On June 18, 1992, petitioner filed a Motion to Recall Witness, praying that it be allowed to recall
Tubianosa to testify on the negotiations pertaining to the terms and conditions of the policy before its
issuance to determine the intention of the parties regarding the said terms and conditions. Private
respondent objected thereto, on the ground that the same would violate the parol evidence rule.

The RTC issued an Order dated July 24, 1999, denying petitioners motion to recall Tubianosa to the
witness stand, ruling that the same would violate the parol evidence rule. Petitioners motion for
reconsideration was also denied by the lower court.

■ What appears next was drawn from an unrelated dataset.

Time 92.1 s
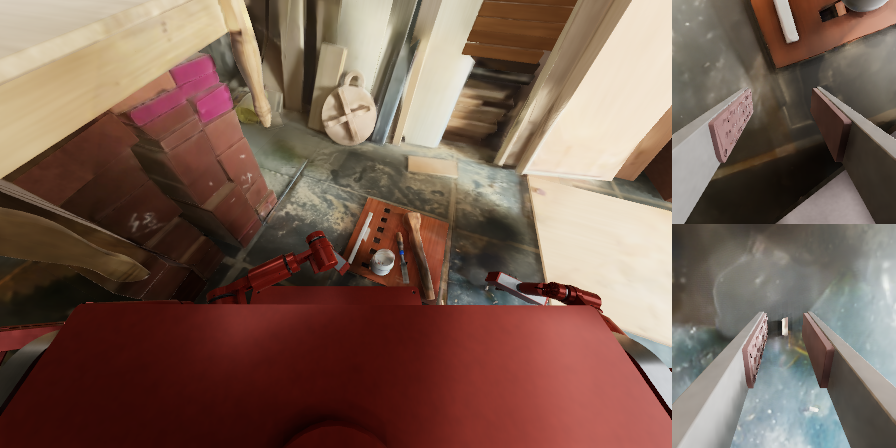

On December 21, 1992, petitioner filed a petition for certiorari with the Court of Appeals assailing the
aforementioned Orders of the RTC. In its Decision dated July 30, 1999, the appellate court
dismissed the petition and held that there was no grave abuse of discretion on the part of
respondent judge. It held that there is no ambiguity in the provisions of the Policy which would
necessitate the presentation of extrinsic evidence to clarify the meaning thereof. The Court of
Appeals also stated that petitioner failed to set forth in its Complaint a specific allegation that there is
an intrinsic ambiguity in the insurance policy which would warrant the presentation of further
evidence to clarify the intent of the contracting parties.

Hence, the present petition.

We find no cogent reason to disturb the findings of the Court of Appeals.

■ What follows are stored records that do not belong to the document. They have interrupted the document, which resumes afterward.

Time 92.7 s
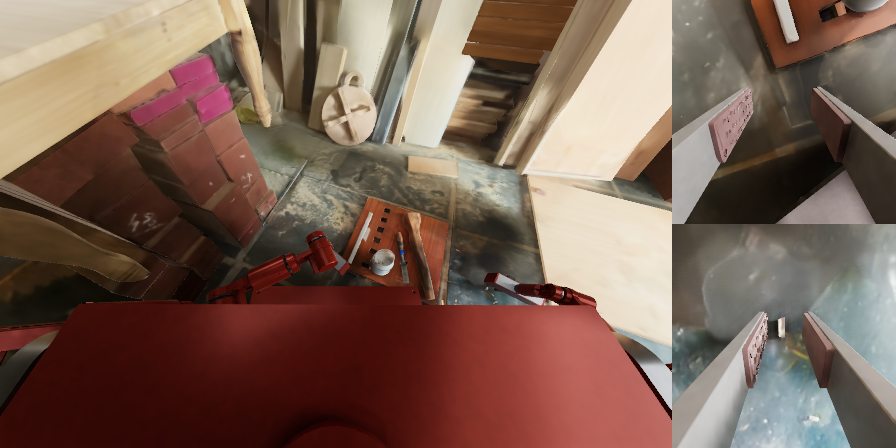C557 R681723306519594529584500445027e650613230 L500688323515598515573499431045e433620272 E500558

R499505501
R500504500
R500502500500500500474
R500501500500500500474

Petitioners Complaint merely alleged that under the provisions of the Policy, it was entitled to recover
from private respondent the amount it lost during the heist. It did not allege therein that the Policys
terms were ambiguous or failed to express the true agreement between itself and private
respondent. Such being the case, petitioner has no right to insist that it be allowed to present
Tubianosas testimony to shed light on the alleged true agreement of the parties, notwithstanding its
statement in its Pre-Trial Brief that it was presenting said witness for that purpose.

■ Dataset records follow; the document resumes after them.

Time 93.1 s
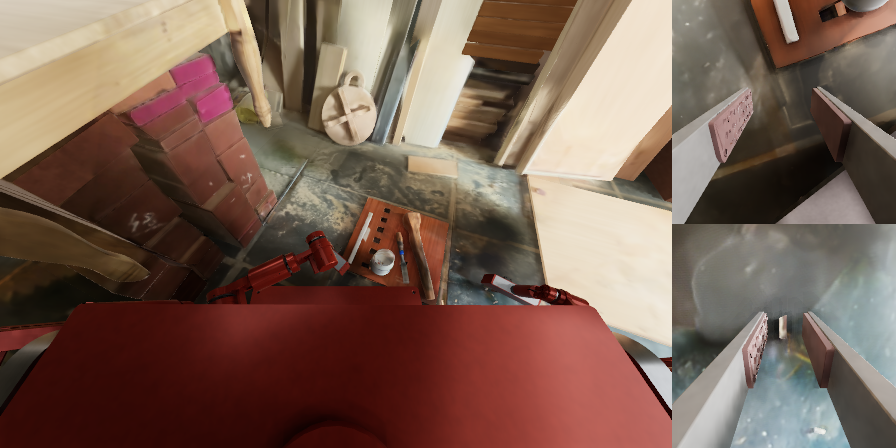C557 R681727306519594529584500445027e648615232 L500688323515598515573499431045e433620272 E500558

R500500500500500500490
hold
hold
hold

Section 9, Rule 130 of the Revised Rules of Court expressly requires that for parol evidence to be
admissible to vary the terms of the written agreement, the mistake or imperfection thereof or its
failure to express the true agreement of the parties should be put in issue by the pleadings. 7 1wphi1

As correctly noted by the appellate court, petitioner failed to raise the issue of an intrinsic ambiguity,
mistake or imperfection in the terms of the Policy, or of the failure of said contract to express the true
intent and agreement of the parties thereto in its Complaint. There was therefore no error on the part
of the appellate court when it affirmed the RTCs Order disallowing the recall of Tubianosa to the
witness stand, for such disallowance is in accord with the rule that when the terms of an agreement
have been reduced to writing, it is considered as containing all the terms agreed upon and there can
be, between the parties and their successors-in-interest, no evidence of such other terms other than
the contents of the written agreement.8

The rationale behind the foregoing rule was explained in Ortanez vs. Court of Appeals, 9 where we
stated:

The parol evidence herein introduced is inadmissible. First, private respondents oral testimony on
the alleged conditions, coming from a party who has an interest in the outcome of the case,
depending exclusively on human memory, is not as reliable as written or documentary evidence.
Spoken words could be notoriously undesirable unlike a written contract which speaks of a uniform
language. Thus, under the general rule in Section 9 of Rule 130 of the Rules of Court, when the
terms of an agreement were reduced to writing, as in this case, it is deemed to contain all the terms
agreed upon and no evidence of such terms can be admitted other than the contents thereof. xxx. 10

WHEREFORE, the instant petition is hereby DENIED. The Decision of the Court of Appeals is
hereby AFFIRMED.

SO ORDERED.

Davide, Jr., C.J., (Chairman), Puno, Pardo, and Ynares-Santiago, JJ., concur.